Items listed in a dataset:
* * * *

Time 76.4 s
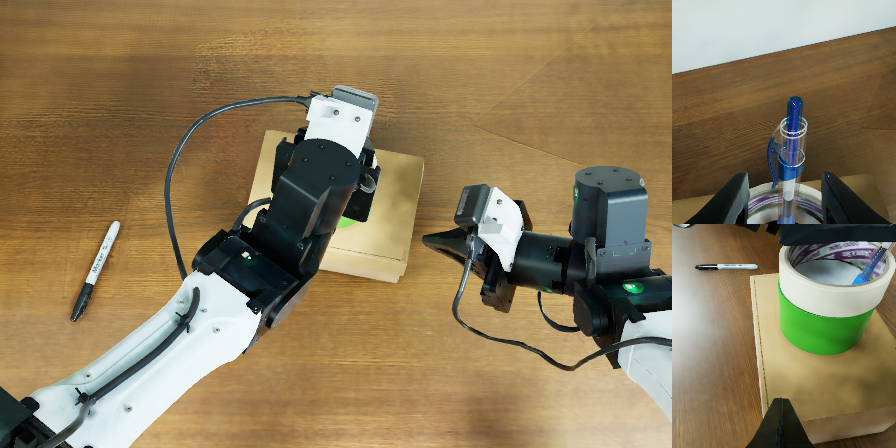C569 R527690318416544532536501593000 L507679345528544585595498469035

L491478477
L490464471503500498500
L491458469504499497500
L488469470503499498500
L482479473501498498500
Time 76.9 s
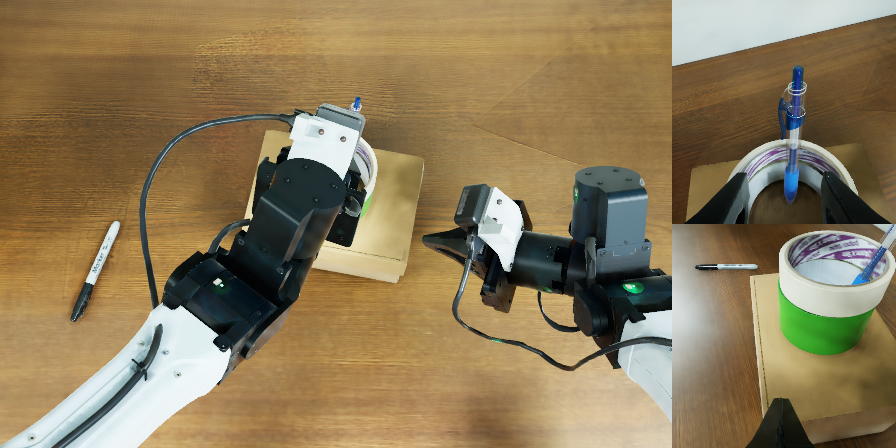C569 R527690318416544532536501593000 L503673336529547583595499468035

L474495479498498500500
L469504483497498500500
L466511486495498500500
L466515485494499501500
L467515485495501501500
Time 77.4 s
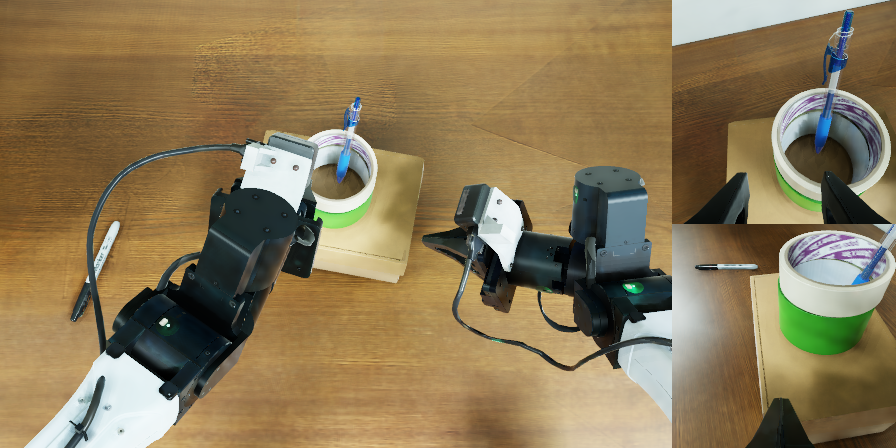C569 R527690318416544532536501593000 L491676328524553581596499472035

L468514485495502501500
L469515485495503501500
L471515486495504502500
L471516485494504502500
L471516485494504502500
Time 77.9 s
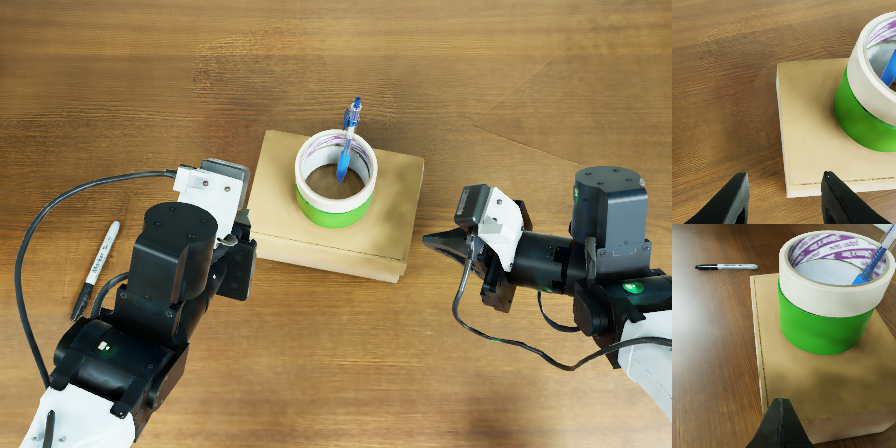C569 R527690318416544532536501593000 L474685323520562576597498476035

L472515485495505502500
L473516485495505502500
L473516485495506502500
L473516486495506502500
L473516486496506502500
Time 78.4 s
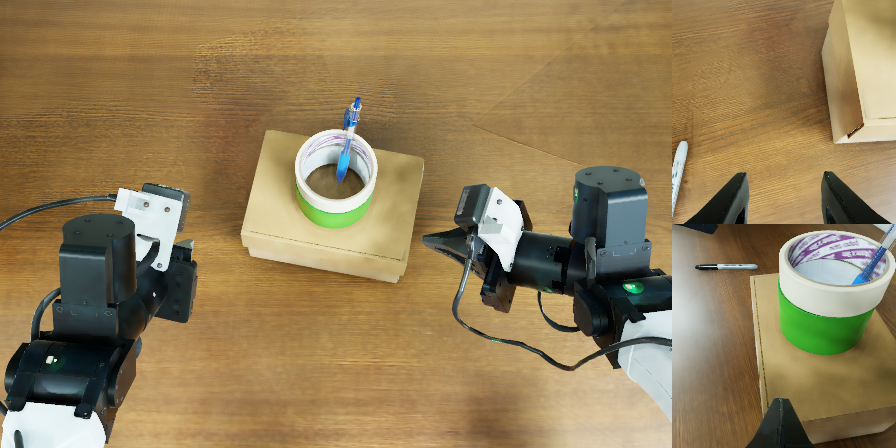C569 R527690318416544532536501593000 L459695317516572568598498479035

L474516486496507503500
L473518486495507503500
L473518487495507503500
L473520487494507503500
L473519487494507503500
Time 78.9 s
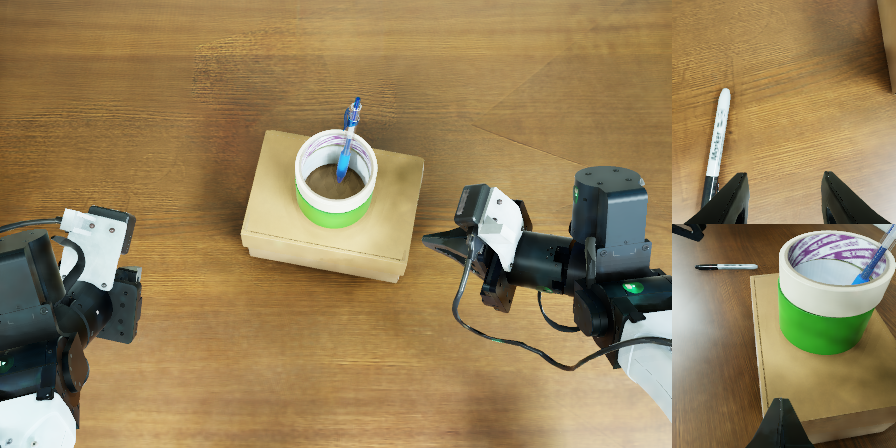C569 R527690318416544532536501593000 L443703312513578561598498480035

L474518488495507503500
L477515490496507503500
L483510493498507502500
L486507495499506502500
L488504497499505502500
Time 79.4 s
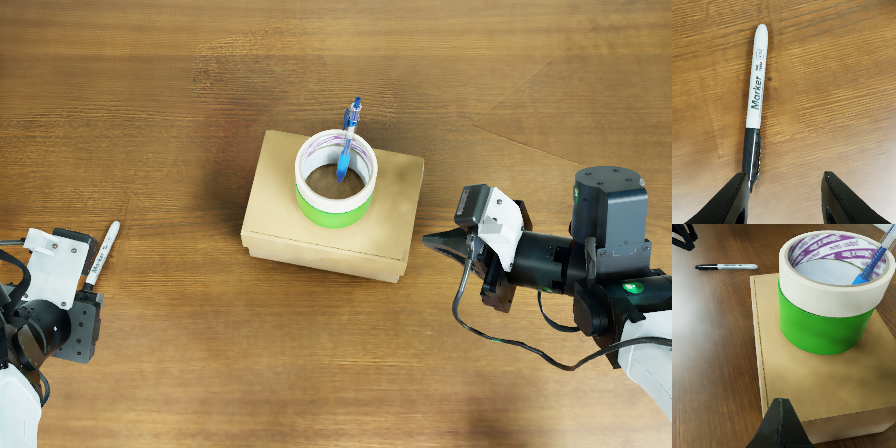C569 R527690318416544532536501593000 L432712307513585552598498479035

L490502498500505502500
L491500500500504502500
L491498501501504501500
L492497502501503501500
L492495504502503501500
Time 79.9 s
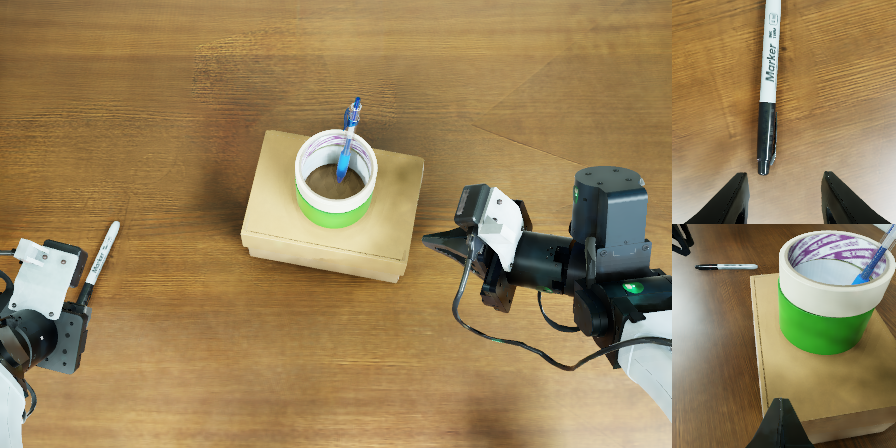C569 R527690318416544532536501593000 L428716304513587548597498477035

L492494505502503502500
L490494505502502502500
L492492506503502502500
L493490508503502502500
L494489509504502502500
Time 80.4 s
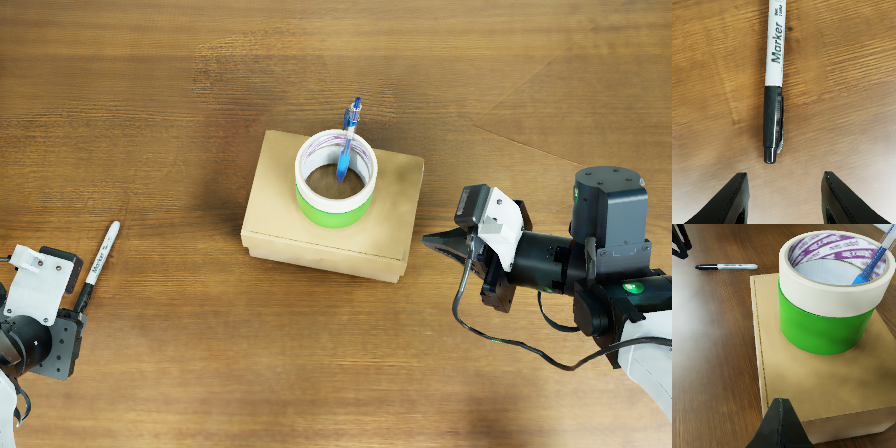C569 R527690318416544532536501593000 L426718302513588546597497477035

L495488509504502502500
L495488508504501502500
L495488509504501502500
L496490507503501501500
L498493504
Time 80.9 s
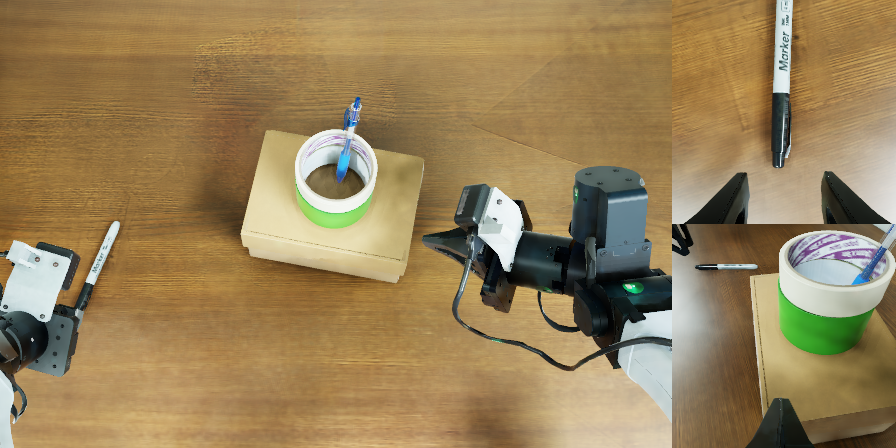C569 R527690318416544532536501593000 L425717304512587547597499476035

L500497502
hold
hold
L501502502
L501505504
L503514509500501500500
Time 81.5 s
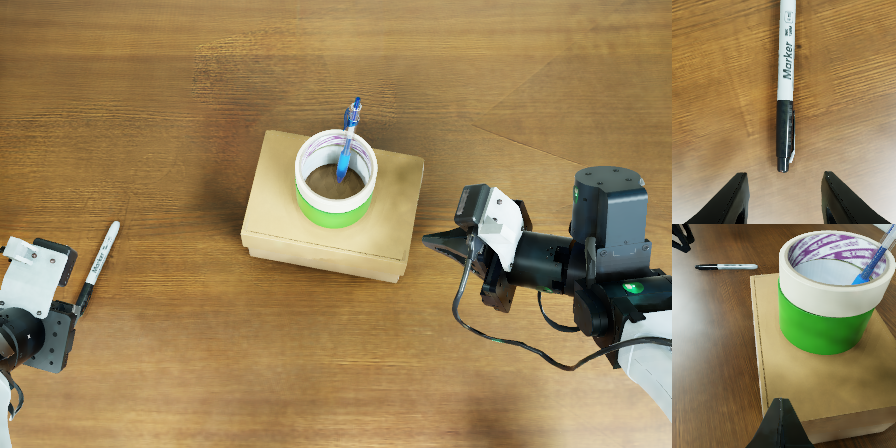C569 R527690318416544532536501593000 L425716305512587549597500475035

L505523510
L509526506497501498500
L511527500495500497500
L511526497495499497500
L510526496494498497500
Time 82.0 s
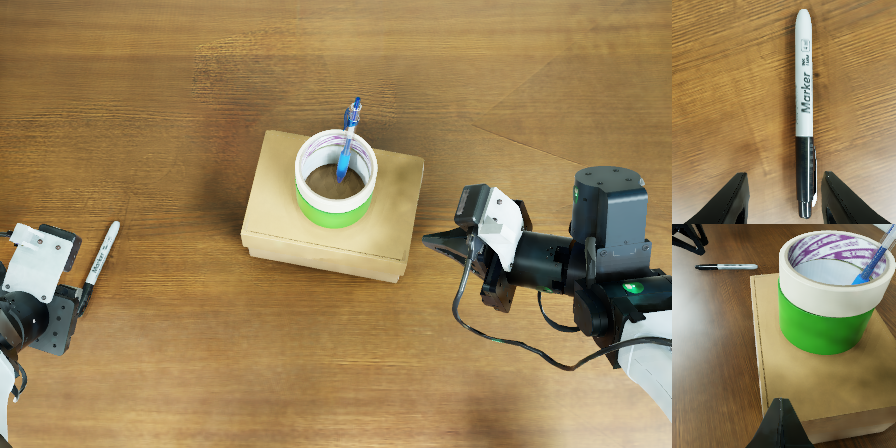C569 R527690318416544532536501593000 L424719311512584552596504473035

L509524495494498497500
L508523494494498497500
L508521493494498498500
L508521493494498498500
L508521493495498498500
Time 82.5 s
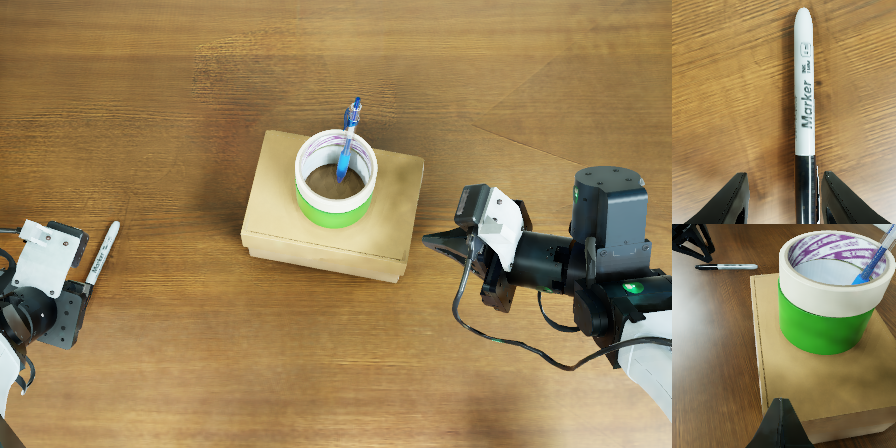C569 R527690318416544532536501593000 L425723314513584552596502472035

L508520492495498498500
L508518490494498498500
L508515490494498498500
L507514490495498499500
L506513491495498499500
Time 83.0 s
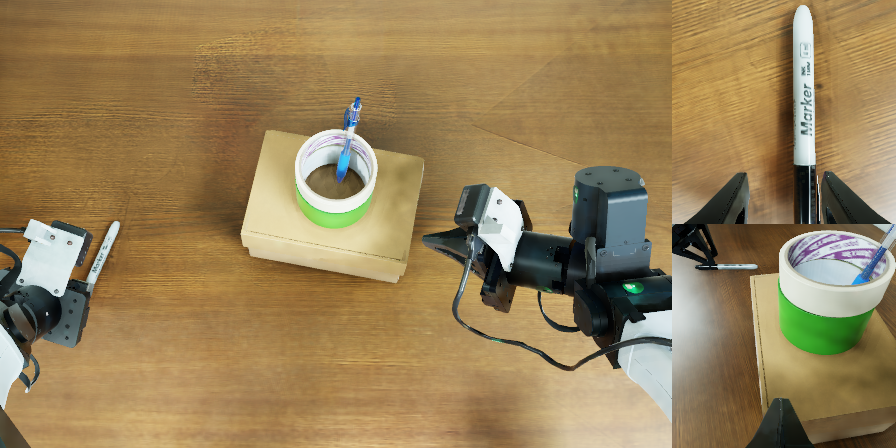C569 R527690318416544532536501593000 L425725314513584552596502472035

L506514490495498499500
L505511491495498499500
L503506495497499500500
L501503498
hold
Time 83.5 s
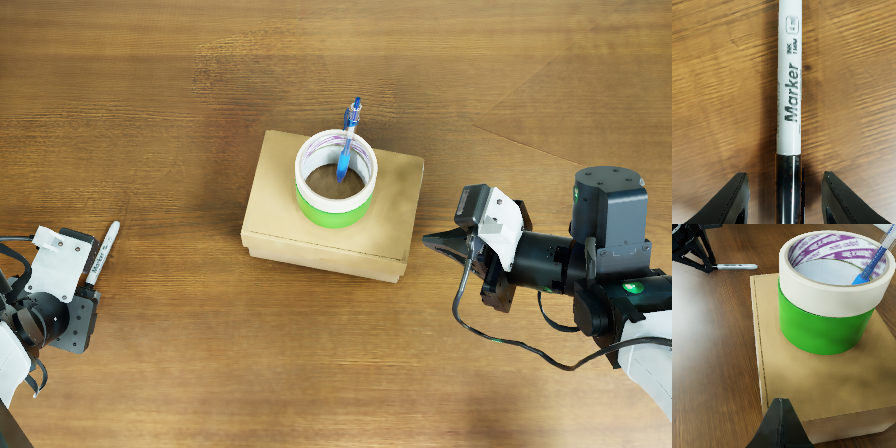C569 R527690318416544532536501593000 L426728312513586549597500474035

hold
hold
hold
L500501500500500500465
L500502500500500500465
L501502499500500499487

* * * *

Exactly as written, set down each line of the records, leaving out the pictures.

Time 76.4 s
C569 R527690318416544532536501593000 L507679345528544585595498469035

L491478477
L490464471503500498500
L491458469504499497500
L488469470503499498500
L482479473501498498500
Time 76.9 s
C569 R527690318416544532536501593000 L503673336529547583595499468035

L474495479498498500500
L469504483497498500500
L466511486495498500500
L466515485494499501500
L467515485495501501500
Time 77.4 s
C569 R527690318416544532536501593000 L491676328524553581596499472035

L468514485495502501500
L469515485495503501500
L471515486495504502500
L471516485494504502500
L471516485494504502500
Time 77.9 s
C569 R527690318416544532536501593000 L474685323520562576597498476035

L472515485495505502500
L473516485495505502500
L473516485495506502500
L473516486495506502500
L473516486496506502500
Time 78.4 s
C569 R527690318416544532536501593000 L459695317516572568598498479035

L474516486496507503500
L473518486495507503500
L473518487495507503500
L473520487494507503500
L473519487494507503500
Time 78.9 s
C569 R527690318416544532536501593000 L443703312513578561598498480035

L474518488495507503500
L477515490496507503500
L483510493498507502500
L486507495499506502500
L488504497499505502500
Time 79.4 s
C569 R527690318416544532536501593000 L432712307513585552598498479035

L490502498500505502500
L491500500500504502500
L491498501501504501500
L492497502501503501500
L492495504502503501500
Time 79.9 s
C569 R527690318416544532536501593000 L428716304513587548597498477035

L492494505502503502500
L490494505502502502500
L492492506503502502500
L493490508503502502500
L494489509504502502500
Time 80.4 s
C569 R527690318416544532536501593000 L426718302513588546597497477035

L495488509504502502500
L495488508504501502500
L495488509504501502500
L496490507503501501500
L498493504
Time 80.9 s
C569 R527690318416544532536501593000 L425717304512587547597499476035

L500497502
hold
hold
L501502502
L501505504
L503514509500501500500
Time 81.5 s
C569 R527690318416544532536501593000 L425716305512587549597500475035

L505523510
L509526506497501498500
L511527500495500497500
L511526497495499497500
L510526496494498497500
Time 82.0 s
C569 R527690318416544532536501593000 L424719311512584552596504473035

L509524495494498497500
L508523494494498497500
L508521493494498498500
L508521493494498498500
L508521493495498498500
Time 82.5 s
C569 R527690318416544532536501593000 L425723314513584552596502472035

L508520492495498498500
L508518490494498498500
L508515490494498498500
L507514490495498499500
L506513491495498499500
Time 83.0 s
C569 R527690318416544532536501593000 L425725314513584552596502472035

L506514490495498499500
L505511491495498499500
L503506495497499500500
L501503498
hold
Time 83.5 s
C569 R527690318416544532536501593000 L426728312513586549597500474035

hold
hold
hold
L500501500500500500465
L500502500500500500465
L501502499500500499487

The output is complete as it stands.